Musique : Albedo mixed by Nova
Like : La forêt enchantée
Dislike : péripéties gastronomiques
Méditation : Cantique des créatures de Saint François d'Assise
 
Ballade en bordure des lacs de Plivicé dans un grand parc naturel bien préservé, malgré que cette nature ait connu les affrontements des hommes. Au file du parcours se laisse dessiner une création qui a quelque chose de pure et d'innocent en ce qu'elle a d'originel. Une nature enchantée qui m'en rappelle également les ballades dans les grandes forêts domaniales de la Bretagne.
Etonnant de coïncidence, je médite ce matin le cantique des créature de Saint François. Comment un homme, gravement atteint par la maladie, souffrant atrocement des yeux, quasiment aveugle depuis quelques années, a-t-il pu écrire, un cantique, émerveillé devant la beauté de la création ? Peut-être parce qu'au-delà du caractère léger et insouciant de ces strophes, se cache une longue expérience familière au monde, l'intuition que toutes créatures, les animaux et les végétaux, mais aussi les éléments, êtres inanimés, sont tous constitués, comme nous, de la même mystérieuse matière, poussière d'étoile, proviennent de la même poussée créatrice. Entre eux et nous, il n'y a pas coupure radicale, mais lien à mettre en lumière. Et si le soleil, la lune, les étoiles, l'eau, le vent, et notre Terre, mère nourricière, sont autant de signe de la prodigalité du Très-Haut, François n'en n'oublie pas pour autant leur ambiguïté parfois dévastatrice laissant pressentir le contraste avec les deux dernières strophes. Au milieu de cet harmonie des choses, apparaît alors le monde humain dans ce qu'il a de plus tragique : affrontements, blessures relationnelles, maladies, angoisse, cataclysme et mort. Mais voilà que François chante par-delà ces tristes et douloureuses réalités, une mélodie apaisée, celle de l'amitié, de la fraternité, du pardon et de la paix, celle de l'amour. La force et la beauté de ce cantique provient de ce que deux visages contrastés de la réalité s'y trouvent associés et réconciliés. L'un ne va pas sans l'autre. On ne peut nier ni l'un, ni l'autre. Le Dieu auquel je crois se manifeste dans la splendeur de la création comme au sein de la nuit humaine quand elle est assumée. Ma joie peut jaillir aussi bien de la contemplation de "l'ordre admirable du créé" que du plus profond de la souffrance humaine, lorsqu'on devine et accepte sons sens caché. L'amour plus fort que tout peut en être une des premières clés...

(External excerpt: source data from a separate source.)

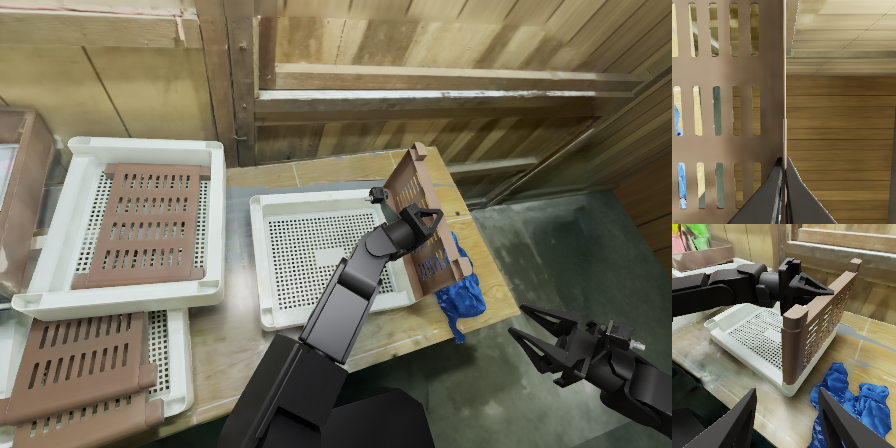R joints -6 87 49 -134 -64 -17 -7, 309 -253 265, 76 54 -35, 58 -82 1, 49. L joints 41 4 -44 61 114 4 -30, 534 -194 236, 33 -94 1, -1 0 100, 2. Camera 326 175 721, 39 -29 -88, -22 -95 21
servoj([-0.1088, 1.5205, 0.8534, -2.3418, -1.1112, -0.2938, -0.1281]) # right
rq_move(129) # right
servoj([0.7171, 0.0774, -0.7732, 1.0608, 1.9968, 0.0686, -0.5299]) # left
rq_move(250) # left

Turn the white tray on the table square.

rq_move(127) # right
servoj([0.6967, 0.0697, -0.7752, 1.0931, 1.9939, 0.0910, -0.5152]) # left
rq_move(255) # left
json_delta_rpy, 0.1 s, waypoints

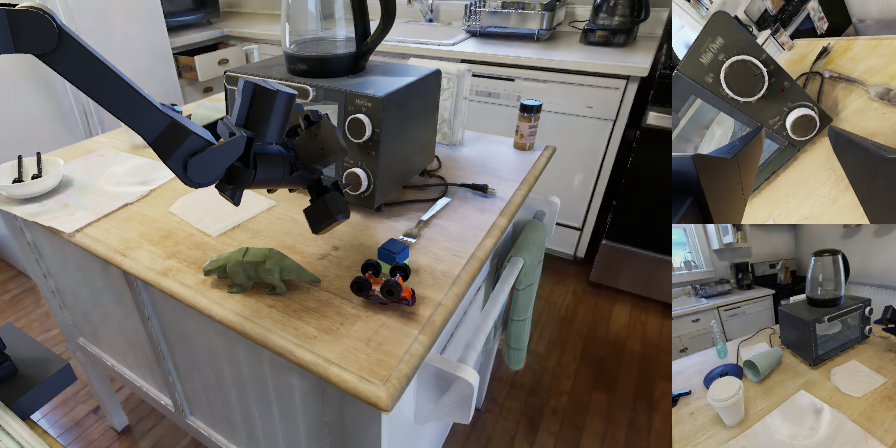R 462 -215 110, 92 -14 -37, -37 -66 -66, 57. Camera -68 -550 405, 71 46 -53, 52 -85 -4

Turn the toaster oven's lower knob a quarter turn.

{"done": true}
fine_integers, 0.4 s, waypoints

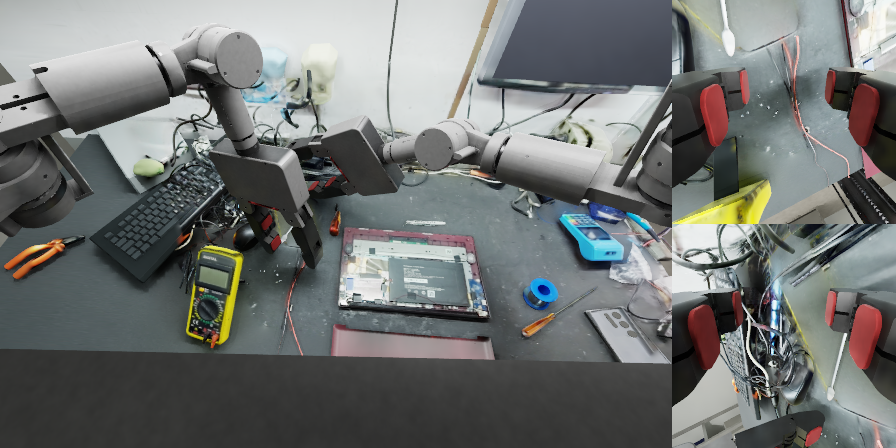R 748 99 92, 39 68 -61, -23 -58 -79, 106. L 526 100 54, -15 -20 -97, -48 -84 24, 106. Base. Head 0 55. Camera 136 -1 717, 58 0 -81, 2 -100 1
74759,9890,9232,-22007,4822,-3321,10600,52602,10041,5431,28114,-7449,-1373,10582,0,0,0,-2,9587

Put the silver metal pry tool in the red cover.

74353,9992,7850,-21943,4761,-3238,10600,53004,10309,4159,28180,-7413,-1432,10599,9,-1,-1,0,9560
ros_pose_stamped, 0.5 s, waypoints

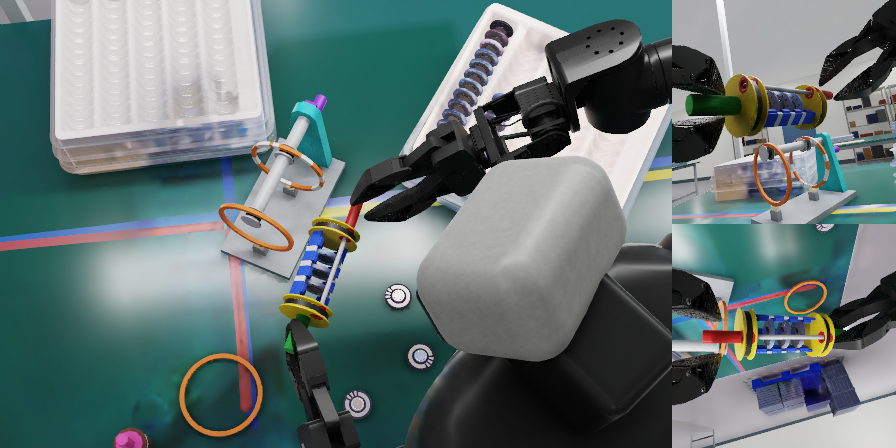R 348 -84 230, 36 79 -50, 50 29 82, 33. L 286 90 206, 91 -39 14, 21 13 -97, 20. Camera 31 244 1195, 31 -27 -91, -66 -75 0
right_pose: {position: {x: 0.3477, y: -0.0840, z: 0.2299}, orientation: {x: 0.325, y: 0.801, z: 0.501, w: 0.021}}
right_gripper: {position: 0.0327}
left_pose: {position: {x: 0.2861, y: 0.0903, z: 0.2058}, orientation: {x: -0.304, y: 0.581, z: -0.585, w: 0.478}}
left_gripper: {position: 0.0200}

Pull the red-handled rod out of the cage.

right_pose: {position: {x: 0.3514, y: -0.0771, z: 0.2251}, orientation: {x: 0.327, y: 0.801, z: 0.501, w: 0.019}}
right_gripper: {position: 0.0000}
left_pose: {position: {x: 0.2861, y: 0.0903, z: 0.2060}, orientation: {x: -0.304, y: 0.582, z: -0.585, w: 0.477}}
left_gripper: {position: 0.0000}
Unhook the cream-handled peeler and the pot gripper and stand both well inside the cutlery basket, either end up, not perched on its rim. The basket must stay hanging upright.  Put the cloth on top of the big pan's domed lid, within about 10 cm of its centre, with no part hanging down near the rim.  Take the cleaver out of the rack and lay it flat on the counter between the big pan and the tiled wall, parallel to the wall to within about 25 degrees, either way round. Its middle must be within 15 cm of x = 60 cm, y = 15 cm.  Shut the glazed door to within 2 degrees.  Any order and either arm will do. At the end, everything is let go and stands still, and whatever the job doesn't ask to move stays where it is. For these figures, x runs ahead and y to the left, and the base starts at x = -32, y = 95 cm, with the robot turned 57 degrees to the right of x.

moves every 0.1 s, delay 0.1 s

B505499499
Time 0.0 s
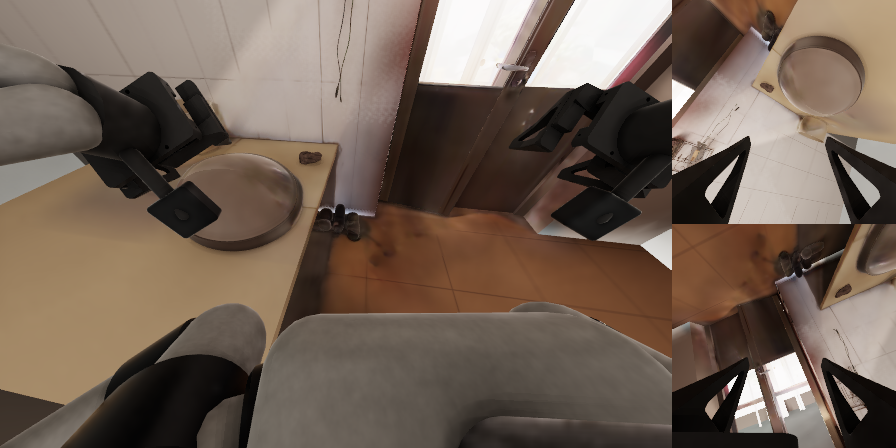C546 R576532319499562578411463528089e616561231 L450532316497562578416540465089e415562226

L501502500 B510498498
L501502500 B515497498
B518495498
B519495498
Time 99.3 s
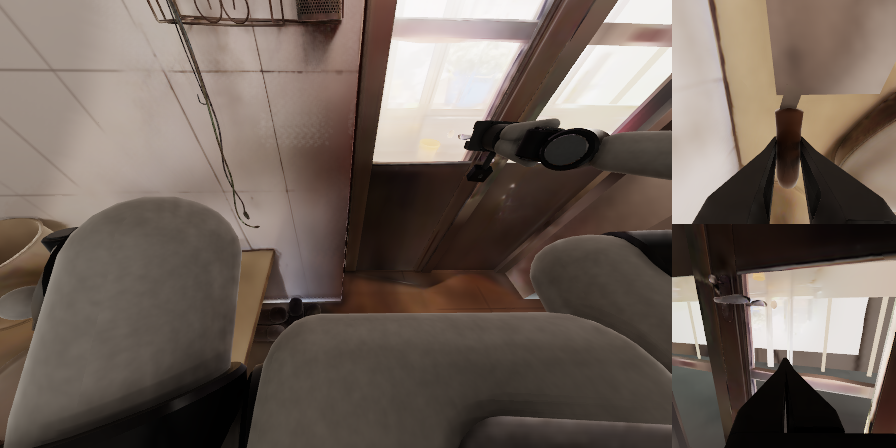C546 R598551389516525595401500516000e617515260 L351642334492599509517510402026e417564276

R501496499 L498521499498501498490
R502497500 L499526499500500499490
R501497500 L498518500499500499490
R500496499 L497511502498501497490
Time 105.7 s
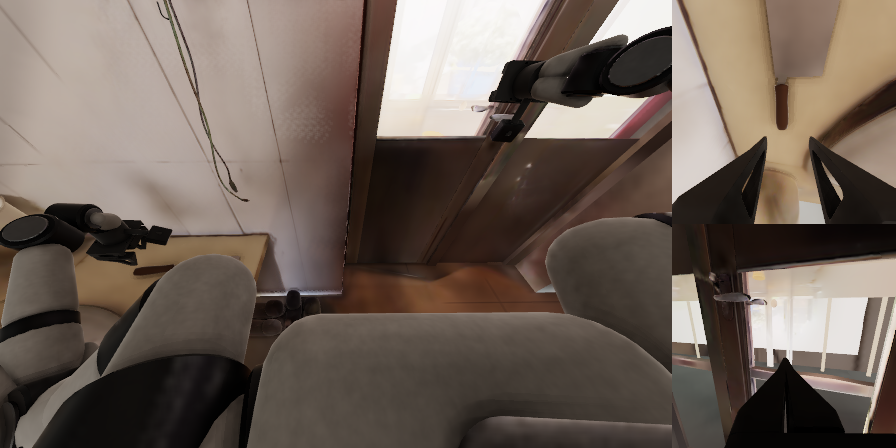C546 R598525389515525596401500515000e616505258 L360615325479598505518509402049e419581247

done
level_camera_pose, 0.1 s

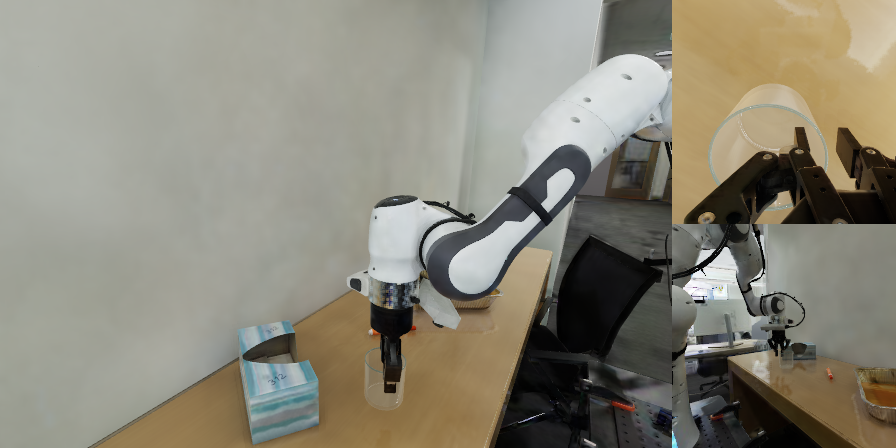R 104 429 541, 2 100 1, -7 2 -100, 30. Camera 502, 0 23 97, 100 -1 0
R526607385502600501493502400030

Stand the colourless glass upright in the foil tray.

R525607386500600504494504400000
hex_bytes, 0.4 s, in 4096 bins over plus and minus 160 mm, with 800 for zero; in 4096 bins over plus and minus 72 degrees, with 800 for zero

N'est-ce pas en ce lieu visité aujourd'hui à la beauté irradiante que l'homme connu des souffrances humaines, il y a de cela à peine une dizaine d'année ? Mais par amour pour l'homme et pour le monde dans lequel il vit, il a su redonner à ce lieu tout son enchantement. Me vient alors sur le bout des lèvres au détour du chemin, une douce mélodie, celle du psaume de la création.